И смотрел, как, переступив порог, джин из протухшей сказки рванул дверь шкафчика и, соорудив из куфии котомку, сгрёб в неё с полок абсолютно все лекарства, включая упаковки ваты…
Когда он ушёл, Гуревич разломал один из стульев, выложил ножку на стол перед собой, и с тех пор эта стулья нога, усовершенствованная целым веером гвоздей и похожая на палицу средневекового русского воина, так и лежала на столе, на всякий случай. А случаи бывали именно всякие…
Про Восток он знал теперь абсолютно все. К музыке Сергея Никитина и забавным текстам любимого мюзикла его советского детства этот Восток не имел ни малейшего отношения. Музыка здесь вообще была другая. Начать с того, что благоуханный воздух ночи был прошит стрельбой из автоматов. Не редкими восторженными очередями, а интенсивным огнём наступавшего цепью батальона.
В первую такую ночь Гуревич позвонил в полицию. «Здесь кого-то расстреливают! – крикнул в трубку. – Думаю, война хамул[5]. Поторопитесь!». И минут через двадцать к его «пункту» подъехал джип пограничных войск, из которого вышел и увалистой походкой направился к двери лейтенант. «Ну, брось, – сказал он, зевая. – Чего ты психуешь! Это они свадьбы играют. Осень же…». Сам по-свойски сварил себе кофе, съел все коржики, которые Катя напекла Гуревичу на перекус, рассказал дюжину анекдотов, сел в свой джип и уехал под яростный пердеж автоматных очередей.
Ну да… свадьбы же… осень же…
* * *
И всё же Гуревич зарабатывал наконец как нормальный человек в нормальном обществе. Он занял уважаемую нишу; он врачевал сумеречные души, он победил хаос и бессловесное унижение эмиграции.
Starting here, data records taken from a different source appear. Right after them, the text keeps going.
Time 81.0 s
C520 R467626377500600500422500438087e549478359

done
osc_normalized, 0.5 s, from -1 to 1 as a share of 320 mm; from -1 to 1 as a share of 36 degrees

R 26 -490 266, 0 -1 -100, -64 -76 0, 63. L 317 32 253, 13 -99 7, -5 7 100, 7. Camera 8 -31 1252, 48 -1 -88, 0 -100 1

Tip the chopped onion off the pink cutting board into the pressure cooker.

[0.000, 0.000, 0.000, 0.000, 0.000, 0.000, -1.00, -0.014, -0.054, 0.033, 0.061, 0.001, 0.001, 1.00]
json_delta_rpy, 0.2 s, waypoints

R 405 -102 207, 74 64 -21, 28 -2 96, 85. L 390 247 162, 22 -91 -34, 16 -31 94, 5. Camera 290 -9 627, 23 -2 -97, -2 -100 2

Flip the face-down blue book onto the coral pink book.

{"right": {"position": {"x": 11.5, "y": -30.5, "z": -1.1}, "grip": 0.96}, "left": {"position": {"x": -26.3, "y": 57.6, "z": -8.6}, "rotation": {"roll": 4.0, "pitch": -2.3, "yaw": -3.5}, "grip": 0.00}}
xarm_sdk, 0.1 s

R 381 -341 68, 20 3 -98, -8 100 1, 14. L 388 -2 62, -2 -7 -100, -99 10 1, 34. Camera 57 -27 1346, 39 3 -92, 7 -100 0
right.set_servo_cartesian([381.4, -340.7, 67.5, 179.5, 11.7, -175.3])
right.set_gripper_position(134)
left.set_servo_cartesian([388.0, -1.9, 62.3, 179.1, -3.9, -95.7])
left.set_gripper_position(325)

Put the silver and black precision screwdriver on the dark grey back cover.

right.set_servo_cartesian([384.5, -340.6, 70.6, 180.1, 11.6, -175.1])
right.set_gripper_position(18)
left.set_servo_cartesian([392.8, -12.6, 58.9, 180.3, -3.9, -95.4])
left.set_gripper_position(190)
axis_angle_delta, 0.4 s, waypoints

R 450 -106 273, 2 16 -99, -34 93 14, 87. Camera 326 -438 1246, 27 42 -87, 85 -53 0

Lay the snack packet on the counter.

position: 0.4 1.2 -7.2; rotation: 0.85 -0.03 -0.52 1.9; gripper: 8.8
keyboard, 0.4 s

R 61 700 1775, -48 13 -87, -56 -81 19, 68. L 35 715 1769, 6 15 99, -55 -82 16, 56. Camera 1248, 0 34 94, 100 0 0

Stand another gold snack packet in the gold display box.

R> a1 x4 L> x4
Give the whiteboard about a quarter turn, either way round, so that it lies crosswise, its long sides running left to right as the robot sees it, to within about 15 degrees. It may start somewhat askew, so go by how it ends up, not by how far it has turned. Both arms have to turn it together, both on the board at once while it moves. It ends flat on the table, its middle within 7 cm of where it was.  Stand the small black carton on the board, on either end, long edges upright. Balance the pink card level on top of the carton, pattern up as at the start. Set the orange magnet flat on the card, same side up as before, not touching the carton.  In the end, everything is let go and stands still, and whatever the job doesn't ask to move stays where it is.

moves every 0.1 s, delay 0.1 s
Под бесстрашным водительством Кати они решились взять в банке ипотеку на тридцать лет – я вас умоляю, фыркала Катя, кто заглядывает в кошмарную пропасть десятилетий! – и в хорошем районе купили симпатичный четырехспальный коттедж с двориком. Да-да, с теми самыми лимонными деревцами, приносившими, кстати, немалый – да что там «немалый»: грандиозный надоедливый урожай! («Гуревич, – говорили обычно друзья перед каждой вечеринкой, – мы придём с условием, что ты не будешь каждому пихать авоськи со своими кислючими лимонами».)
Правда, самую большую комнату и часть дворика Катя оттяпала под свои ясли, а сыновья, уже раззявившие хлебала на каждый-свою-светёлку, по-прежнему спали на двухэтажной кровати лагерного типа.